The December 1-3 poll of 50 economists showed the RBI would hold its benchmark interest rate at 4% and the reverse repo rate at 3.35% at its December 8 meeting.
India’s central bank was expected to raise its repo rate by 25 basis points in Q2 and Q4 next calendar year, taking the borrowing rate to 4.50% by end-2022.
The rate at which the RBI borrows from banks – the reverse repo rate – was expected to climb to 4.10% by the end of next year with the first hike of 25bps coming in Q1 2022 and a cumulative 50bps in the following three quarters.
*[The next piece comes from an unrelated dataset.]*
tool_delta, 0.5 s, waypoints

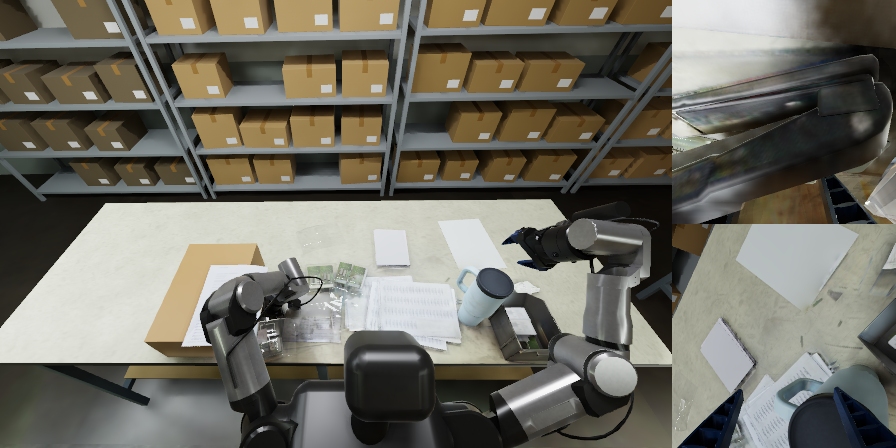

“We were previously expecting the RBI to hike the reverse repo rate 15-20 bps in December, but given the uncertainty emerging from the new COVID-19 variant, we now expect status quo,” Morgan Stanley economists wrote.
“The central bank is likely to wait to understand the risks posed by the new variant. If the growth impact from the new COVID-19 variant is muted, then we expect the policy normalization to start from February with an increase in the reverse repo rate.”
When asked what was the risk the spread of the latest COVID-19 variant delays the RBI’s interest rate move, economists were nearly split. While 12 of 23 respondents said the risk was low, the other 11 said it was high.
“We are unlikely to see very strict lockdown measures that would impact growth significantly,” said Sakshi Gupta, senior economist at HDFC Bank.
“But, if this variant spreads and impacts supply chains globally, then input cost pressures would rise even further – which is another concern for inflation, warranting a rate response by the RBI.”